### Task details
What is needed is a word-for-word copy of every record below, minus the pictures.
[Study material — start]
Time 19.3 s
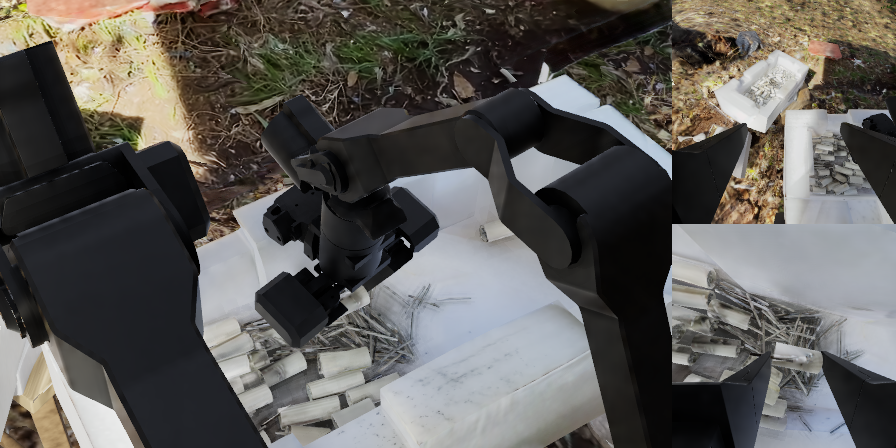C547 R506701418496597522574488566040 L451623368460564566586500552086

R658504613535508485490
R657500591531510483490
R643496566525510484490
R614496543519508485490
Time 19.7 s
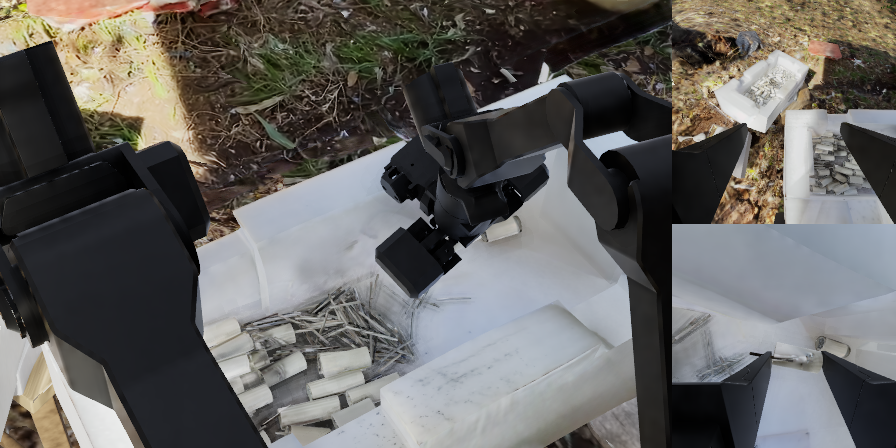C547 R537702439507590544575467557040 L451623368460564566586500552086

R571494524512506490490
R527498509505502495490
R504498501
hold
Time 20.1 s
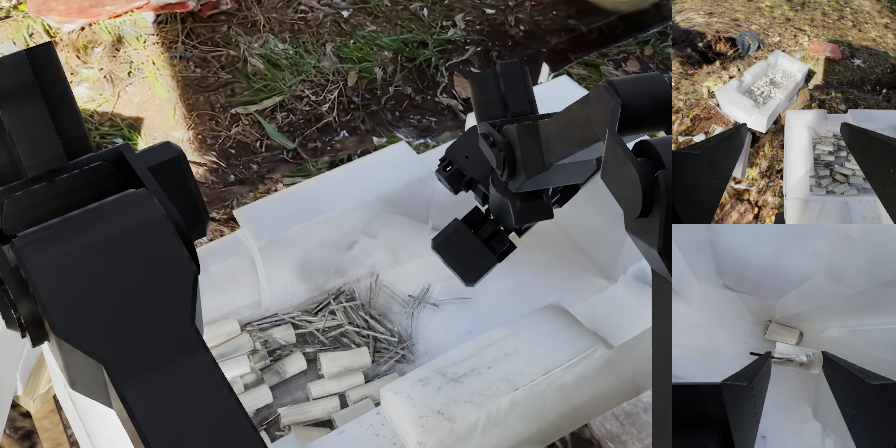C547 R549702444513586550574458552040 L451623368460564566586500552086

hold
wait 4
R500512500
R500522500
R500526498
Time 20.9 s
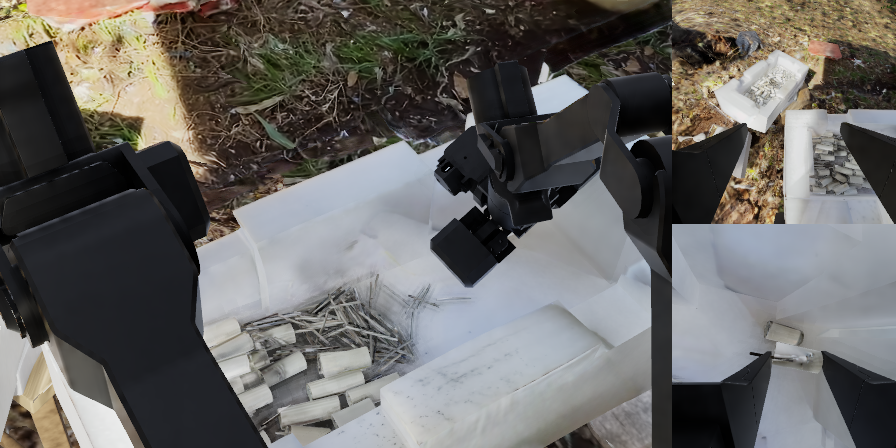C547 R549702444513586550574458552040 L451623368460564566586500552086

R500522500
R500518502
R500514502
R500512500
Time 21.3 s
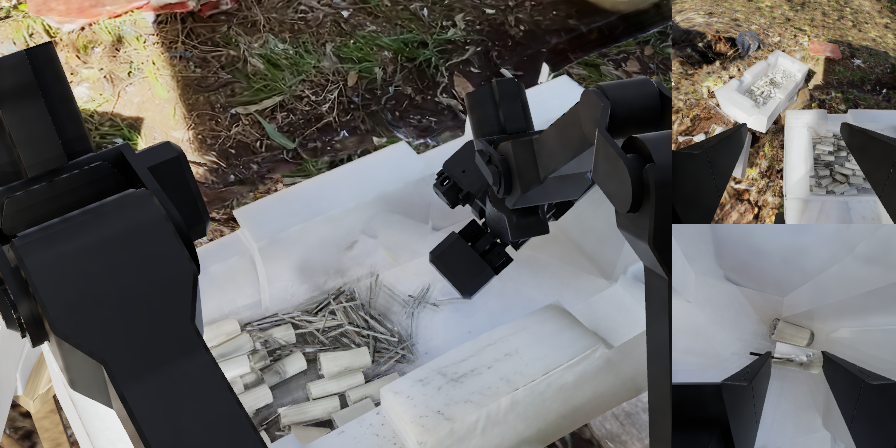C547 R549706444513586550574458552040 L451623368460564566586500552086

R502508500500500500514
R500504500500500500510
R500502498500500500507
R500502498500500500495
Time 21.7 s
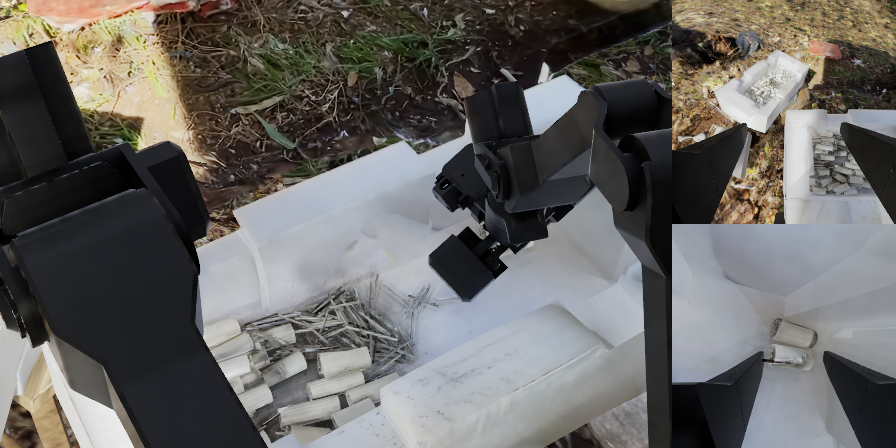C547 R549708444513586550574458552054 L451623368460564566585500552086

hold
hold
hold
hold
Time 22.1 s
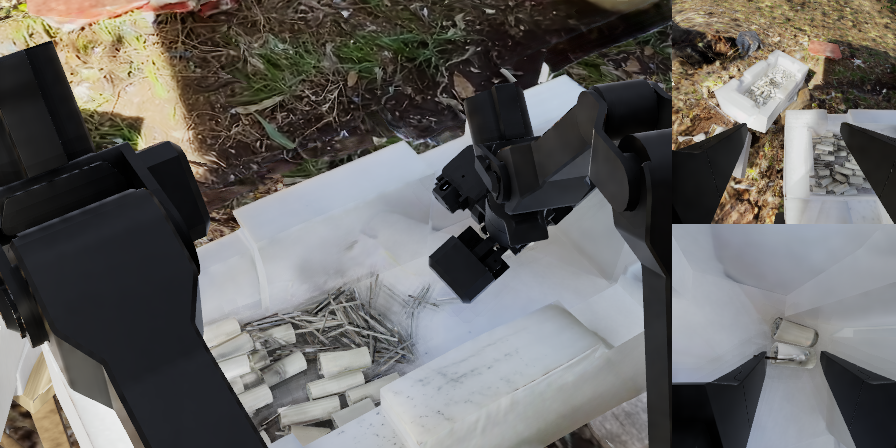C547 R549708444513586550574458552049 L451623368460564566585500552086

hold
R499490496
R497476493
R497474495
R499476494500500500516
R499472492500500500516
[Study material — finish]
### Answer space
Time 19.3 s
C547 R506701418496597522574488566040 L451623368460564566586500552086

R658504613535508485490
R657500591531510483490
R643496566525510484490
R614496543519508485490
Time 19.7 s
C547 R537702439507590544575467557040 L451623368460564566586500552086

R571494524512506490490
R527498509505502495490
R504498501
hold
Time 20.1 s
C547 R549702444513586550574458552040 L451623368460564566586500552086

hold
wait 4
R500512500
R500522500
R500526498
Time 20.9 s
C547 R549702444513586550574458552040 L451623368460564566586500552086

R500522500
R500518502
R500514502
R500512500
Time 21.3 s
C547 R549706444513586550574458552040 L451623368460564566586500552086

R502508500500500500514
R500504500500500500510
R500502498500500500507
R500502498500500500495
Time 21.7 s
C547 R549708444513586550574458552054 L451623368460564566585500552086

hold
hold
hold
hold
Time 22.1 s
C547 R549708444513586550574458552049 L451623368460564566585500552086

hold
R499490496
R497476493
R497474495
R499476494500500500516
R499472492500500500516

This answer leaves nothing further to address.